Divisions along these lines are not due to chance, of course; they are a consequence of identity-protective cognition. The varying emotional resonance of risk claims across distinct cultural communities predisposes their members to find some of these claims more plausible than others, a process reinforced by the tendency of individuals to seek out and credit information from those who share their values.
Far from counteracting this effect, deliberation among diverse groups is likely to accentuate polarization. By revealing the correlation between one or another position and one or another cultural style, public debate intensifies identity-protective pressure on individuals to conform to the views dominant within their group.

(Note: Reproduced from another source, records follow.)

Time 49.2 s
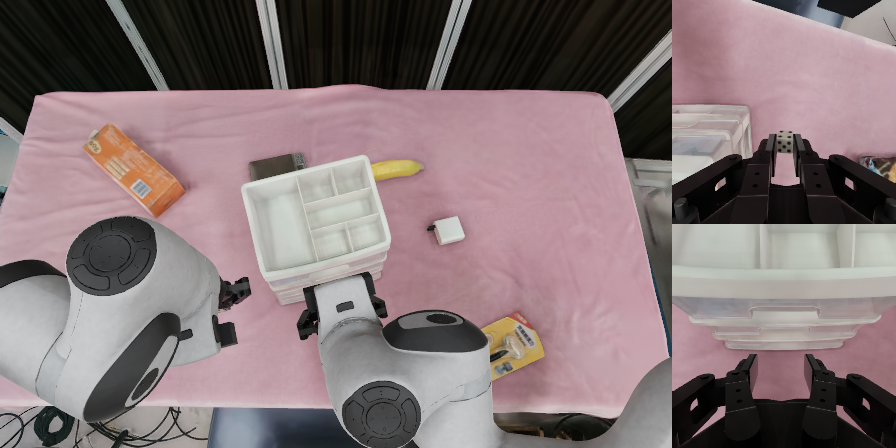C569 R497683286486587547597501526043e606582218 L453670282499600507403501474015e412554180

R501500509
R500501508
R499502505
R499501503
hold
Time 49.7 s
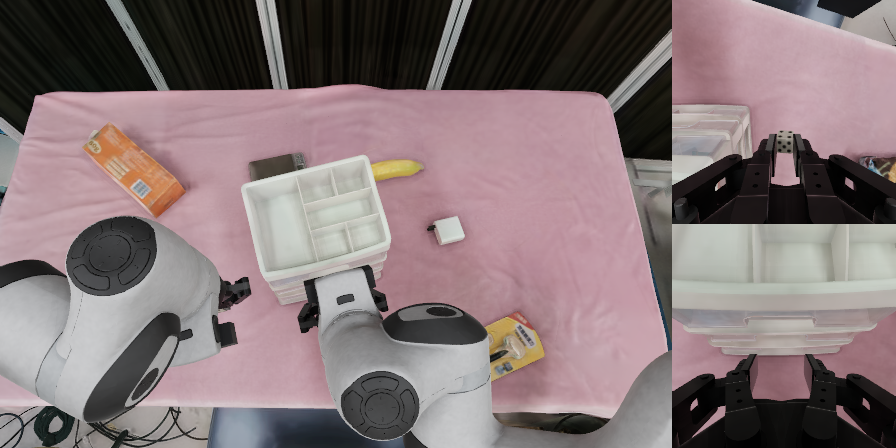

Liberal discourse norms constrain open appeals to sectarian values in debates over the content of law and policy. But our political culture lacks any similar set of conventions for constraining the tendency of policy debates to build into rivalries among the members of groups whose members subscribe to competing visions of the best life. On the contrary, one of the central discourse norms employed to steer law and policymaking away from illiberal conflicts of value plays a vital role in converting secular policy debates into forms of symbolic status competition.

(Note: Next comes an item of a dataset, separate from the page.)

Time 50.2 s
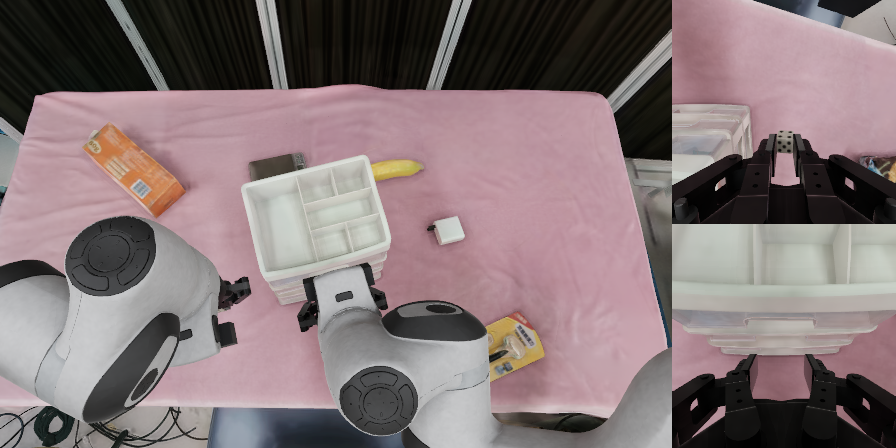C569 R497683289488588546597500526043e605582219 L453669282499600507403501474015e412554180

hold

The injunction of liberal public reason makes empirical, welfarist arguments the preferred currency of argumentative exchange. The expectation that participants in public deliberations will use empirical arguments tends to confine their advocacy to secular ends; it also furnishes observable proof to the advocate and her audience that her position is not founded on an ambition to use the law to impose her own partisan view of the good.
Psychologically, however, the injunction to present culturally neutral empirical grounds for one’s position has the same effect as an “objectivity” admonition. The prospect that one’s empirical arguments will be shown to be false creates the identity-threatening risk for her that she or others will come to form the belief that her group is deluded and, in fact, committed to propositions inimical to the public welfare. In addition, the certitude that empirical arguments convey — “it’s simply a fact that . . . ”; “how can they deny the scientific evidence on . . . ?” — arouses suspicions of bad faith or blind partisanship on the part of the groups advancing them. Yet when members of opposing groups attempt to rebut such arguments, they are likely to respond with the same certitude, and with the same lack of awareness that they are being impelled to credit empirical arguments to protect their identities. This form of exchange — the signature of naïve realism — predictably generates cycles of recrimination and resentment.
When policy debates take this turn, both sides know that the answers to the questions they are debating convey cultural meanings. The positions that individuals take on whether the death penalty deters, whether deep geologic isolation of nuclear wastes is safe, whether immigration reform will boost the economy or put people out of work, and the like express their defining commitments and not just their beliefs about how the world works. Whose answer the state credits — by adopting one or another policy — elevates one cultural group and degrades the other. Very few citizens are moral zealots. But to protect the status of their group and their own standing within it, moderate citizens are conscripted, against their conscious will, into a divisive struggle to control the expressive capital of law.